Rankings and Credentials
Scholarships
University Profile
Rutgers University-New Brunswick (RU) was founded in 1766 in the city of New Brunswick, in New Jersey, USA. RU is the eighth-oldest higher education institution in the USA and one of the ‘Colonial Colleges’ founded before the American Revolution. The school was originally founded by members of the Dutch Reformed Church to train ministers and to “educate the youth in language, liberal, the divinity, and useful arts and sciences”. The institution, called Queen’s College, was granted its charter by the last Royal Governor of New Jersey, William Franklin in 1766. The first classes only had one teacher and were held in a tavern until the outbreak of the Revolutionary War. The school was renamed Rutgers College in 1825 after the wealthy New York philanthropist Henry Rutgers who saved it from financial difficulty when he donated $5000, allowing it to reopen. The college became a university in 1924 when it introduced graduate study programs and it became the state university of New Jersey in 1945. Shortly afterwards Rutgers merged with the University of Newark, College of South Jersey and South Jersey Law School which became semi-autonomous campuses of Rutgers known as Rutgers University–Newark and Rutgers University–Camden.
Today RU is a thriving public research university and a member of the Big Ten Academic Alliance.
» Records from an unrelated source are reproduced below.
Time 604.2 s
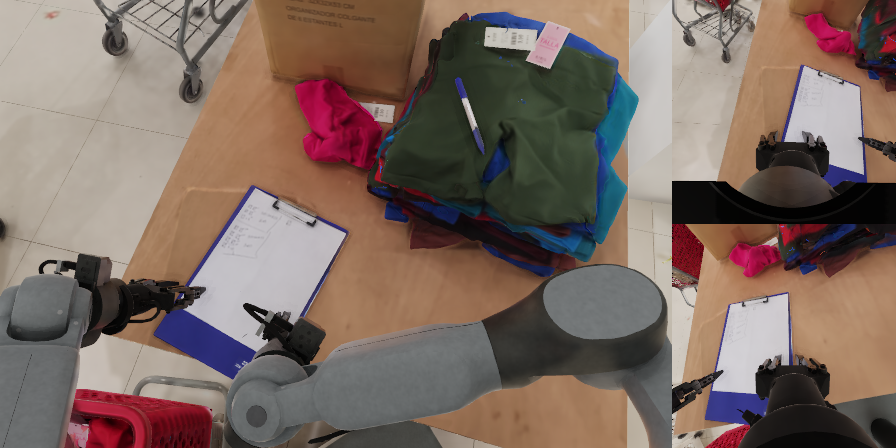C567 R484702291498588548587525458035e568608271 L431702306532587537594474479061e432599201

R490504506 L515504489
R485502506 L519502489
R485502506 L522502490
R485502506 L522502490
The university has in the region of 70,000 students over its many campuses and offers a vast range of academic options from undergraduate to doctoral level. The scope of RU’s academics is shown by the number of departments in the university – around 175 offering over 100 undergraduate and 100 masters and 80 doctoral degree programs. The university prides itself on its cutting edge research and is classified as a Research Intensive University by the Carnegie Foundation.